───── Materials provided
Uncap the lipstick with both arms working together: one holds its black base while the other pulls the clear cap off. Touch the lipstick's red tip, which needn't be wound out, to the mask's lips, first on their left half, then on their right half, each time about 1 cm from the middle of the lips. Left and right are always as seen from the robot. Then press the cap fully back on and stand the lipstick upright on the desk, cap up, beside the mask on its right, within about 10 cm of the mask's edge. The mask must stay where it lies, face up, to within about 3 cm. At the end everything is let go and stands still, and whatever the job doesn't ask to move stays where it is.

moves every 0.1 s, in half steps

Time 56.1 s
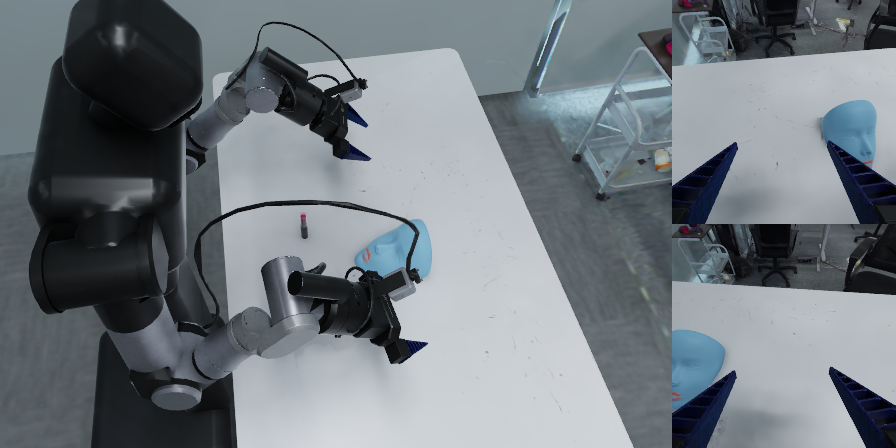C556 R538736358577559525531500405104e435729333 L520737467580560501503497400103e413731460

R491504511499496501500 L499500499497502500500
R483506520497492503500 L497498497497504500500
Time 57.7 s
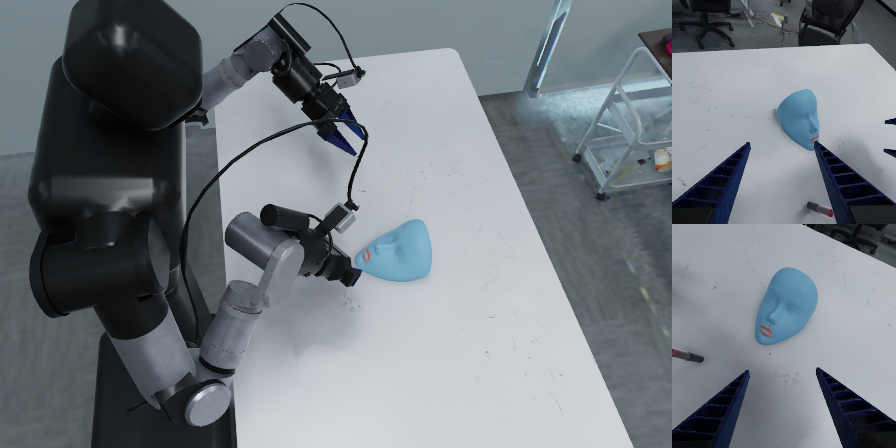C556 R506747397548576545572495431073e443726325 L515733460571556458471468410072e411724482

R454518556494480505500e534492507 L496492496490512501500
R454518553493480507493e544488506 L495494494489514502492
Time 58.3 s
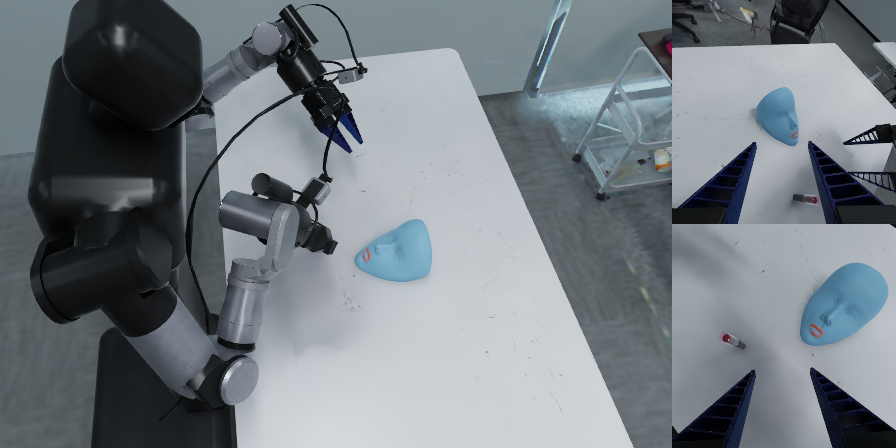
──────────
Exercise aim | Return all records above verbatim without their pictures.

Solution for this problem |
Uncap the lipstick with both arms working together: one holds its black base while the other pulls the clear cap off. Touch the lipstick's red tip, which needn't be wound out, to the mask's lips, first on their left half, then on their right half, each time about 1 cm from the middle of the lips. Left and right are always as seen from the robot. Then press the cap fully back on and stand the lipstick upright on the desk, cap up, beside the mask on its right, within about 10 cm of the mask's edge. The mask must stay where it lies, face up, to within about 3 cm. At the end everything is let go and stands still, and whatever the job doesn't ask to move stays where it is.

moves every 0.1 s, in half steps

Time 56.1 s
C556 R538736358577559525531500405104e435729333 L520737467580560501503497400103e413731460

R491504511499496501500 L499500499497502500500
R483506520497492503500 L497498497497504500500
Time 57.7 s
C556 R506747397548576545572495431073e443726325 L515733460571556458471468410072e411724482

R454518556494480505500e534492507 L496492496490512501500
R454518553493480507493e544488506 L495494494489514502492
Time 58.3 s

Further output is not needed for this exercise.